Degas, Manet, Toulouse-Lautrec

Room 817 – Degas, Manet, Toulouse-Lautrec, Impressionist Wing

Rating: 8.6/10

Let me get this out of the way quickly: I both greatly enjoy and absolutely adore Henri de Toulouse-Lautrec. I enjoy him for his art and strange story, but I adore him on account of one single, solitary painting housed at the Philadelphia Museum of Art: At the Moulin Rouge, The Dance. It’s big, it’s weird, it’s colorful in a decidedly absinthy way, and it used to hang behind the bar at the actual Moulin Rouge. You can get lost imagining the residual cigarette smoke that cakes its canvas and the eminent lungs through which said smoke would have passed before making its way to the dried oils of The Dance. But we’re at The Met, so I’m compelled to talk about the Toulouse-Lautrecs here. Nothing compares, but alas.

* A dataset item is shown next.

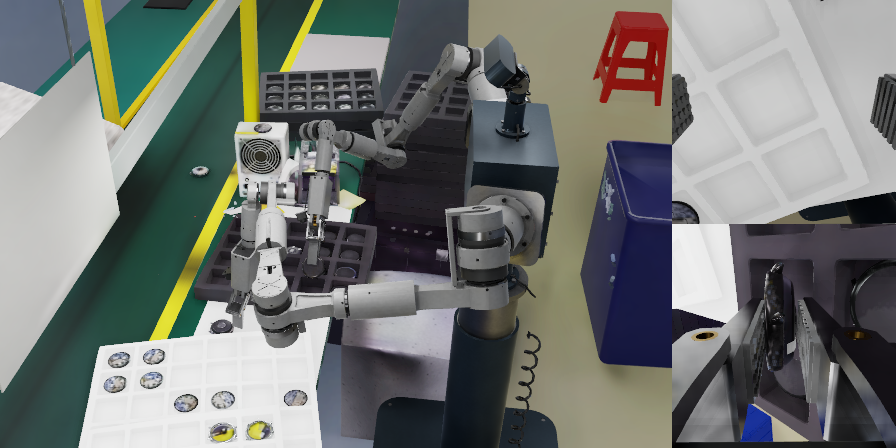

HTL does not get nearly enough credit for his modernity. Sure, Monet invented every girl’s favorite painting genre, and Cézanne was the flashier envelope-pusher, but let’s root for the underdog for a second. The, wide-open, unfinished feeling to his canvases — like he was rushing them off the press to settle a critical gambling debt, or pay for an overdue tab at a nearby bistro — is palpable, and yet each painting manages to feel whole. His women are always striking but almost never beautiful; his men of strange shapes, sizes and contortions, beating Schiele to the punch. The eyes of his figures are always some concoction of mischief and malice, disgust for the world and an impatience to imbibe it. Perhaps these were the eyes of HTL himself, or maybe they were the eyes he saw in passersby, the tragically small and strange man that he was. 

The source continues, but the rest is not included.